Mon cher petit Toto, je t’aime. Si tu savais à quel point, tu en serais fou de joie. Je vais me lever et m’habiller. N’en soisc pas jaloux, toutes mes occupations ne m’empêchent pas une seconde de penser à toi, de t’adorer, de te désirer.
Il me semble que le temps commence à s’humaniser.

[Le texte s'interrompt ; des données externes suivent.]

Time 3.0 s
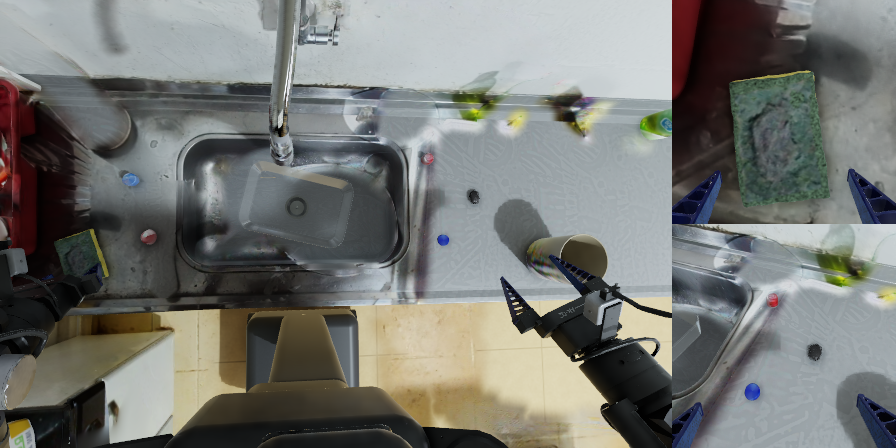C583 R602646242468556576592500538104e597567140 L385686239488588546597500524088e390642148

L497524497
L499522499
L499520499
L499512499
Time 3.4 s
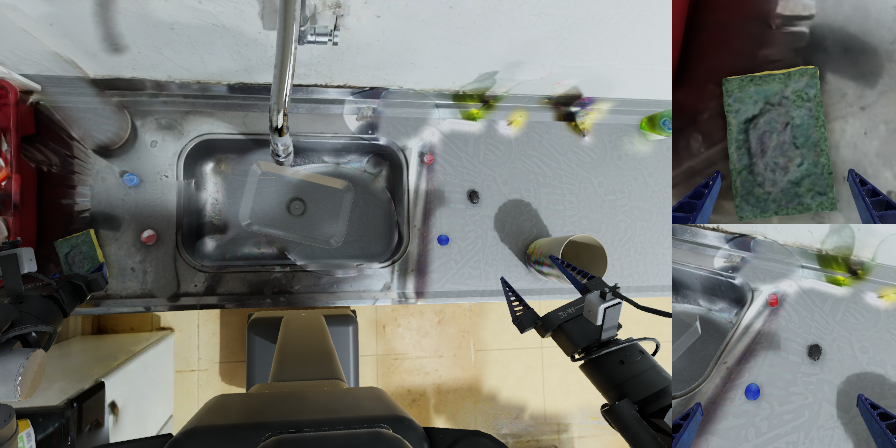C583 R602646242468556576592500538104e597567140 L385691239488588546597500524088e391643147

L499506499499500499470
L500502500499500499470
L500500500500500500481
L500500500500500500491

S’il veut continuer, je lui vote la croix d’honneur afin de faire resplendir sa boutonnière à l’égal de celle du chevalier [Goll [1] ?Goss ?]
Je t’aime toi, tant pis si je dis des bêtises.
Juliette
BnF, Mss, NAF 16324, f. 130-131
Transcription de Jeanne Stranart assistée de Florence Naugrette
a) « trouvée ».
b) « éveiller ».
c) « soit ».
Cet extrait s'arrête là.